Do you love 3-D movies?
A bonanza of 3-D flicks is headed your way in 2010, including "Shrek Forever After," "Toy Story 3," "Despicable Me," "Harry Potter and the Deathly Hallows: Part 1" and "Tron Legacy."
If you don't, Hollywood's 3-D mania will seem like an artful grab for your attentions -- and your money.
Hollywood's recent 3-D onslaught is no big surprise. Just call it the ripple effect of James Cameron's behemoth hit, "Avatar."
That eye-popping adventure did not score Cameron a Best Picture or Best Director Oscar. But the 55-year-old director from Kapuskasing, Ontario is crying all the way to the bank.
According to boxofficemojo.com, as of April 7, 2010 "Avatar" has earned $2,700,155,459 worldwide. That's billions people, not chump-change millions.
For that feat alone "Avatar" is changing the way Hollywood's movie game is being played. To some that is no surprise.
In the Time Magazine article "3-D or Not 3-D: That is the Question," written by Richard Corliss in 2009, directors like Steven Spielberg and Peter Jackson were mentioned to be pro 3-D in a big way.

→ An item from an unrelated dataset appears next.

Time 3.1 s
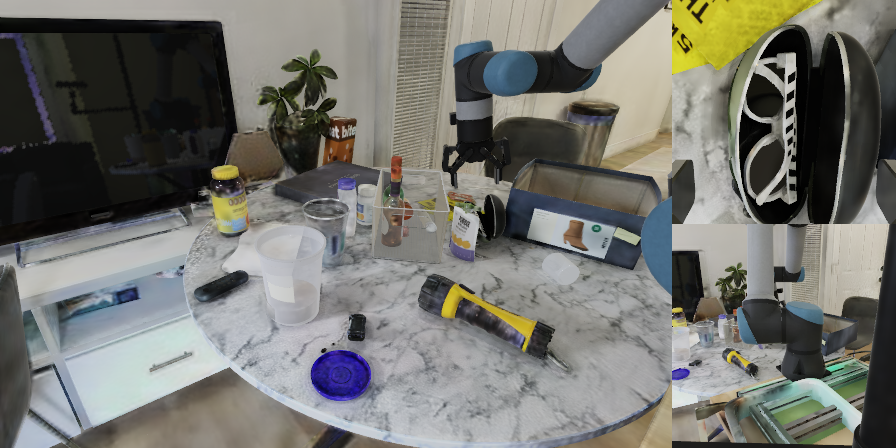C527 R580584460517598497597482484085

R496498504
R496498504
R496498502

Jeffrey Katzenberg, the CEO of DreamWorks Animation, said that 3-D is "as important a change…as sound (which revolutionized movies within three years in the 1920s) and colour (introduced around the same time, and ubiquitous from the mid-'60s)."
The 3-D fad is certainly nothing new to Hollywood.
Experiments with depth stimulation go back to the earliest years of the film industry, starting with British inventor William Friese-Greene. This visionary secured a patent for a 3-D movie process at the end of the 19th century.
Many 3-D shorts were shown in theatres from the 1920s into the 1940s. The 3-D craze of the 1950s followed, where low-budget, gimmicky flicks like "Bwana Devil" (1952) and "House of Wax" (1953) hit home runs.
In 1969 3-D made a comeback with the soft-core sex comedy "The Stewardesses." Made for just US$100,000, this cheesy romp grossed more than US$27 million.
Now the 3-D circus comes to town again, boasting better technology, bigger spectacles and more black glasses to "enhance" our experience.
But moviegoers who have not yet bought into 3-D fever are asking two questions:
Does today's new-and-improved 3-D really dazzle us? Or does it dumb down the game, making special effects a spectacular cover-up for bad scripts and tepid acting?
In the case of films like "Avatar" and "How to Train Your Dragon," one of 2010's recent 3-D entries, this thrilling new marriage of technology and film artistry is outstanding.
Then there are flicks like Louis Leterrier's "Clash of the Titans."
Shot in 2-D, Warner Bros. made a last-minute decision to convert the finished film to 3-D. The quickie face-lift resulted in what annoyed bloggers called "fake 3-D." It also gave the film a milky quality instead of sharp, clear contrasts.
Some 3-D experts called these "short-cut" results sacrilege. Millions of other moviegoers, however, did not even notice.
To ordinary folk like these, their biggest worry is that good, strong, moving 2-D stories will be passed over by studios from now on.
Sure, 3-D is fun when it is done right. But can it work with an intimate drama like "Precious" or a nutty comedy like "Date Night."
Hollywood will surely try to convince us. Will moviegoers be ready to embrace that 3-D closeup when it comes?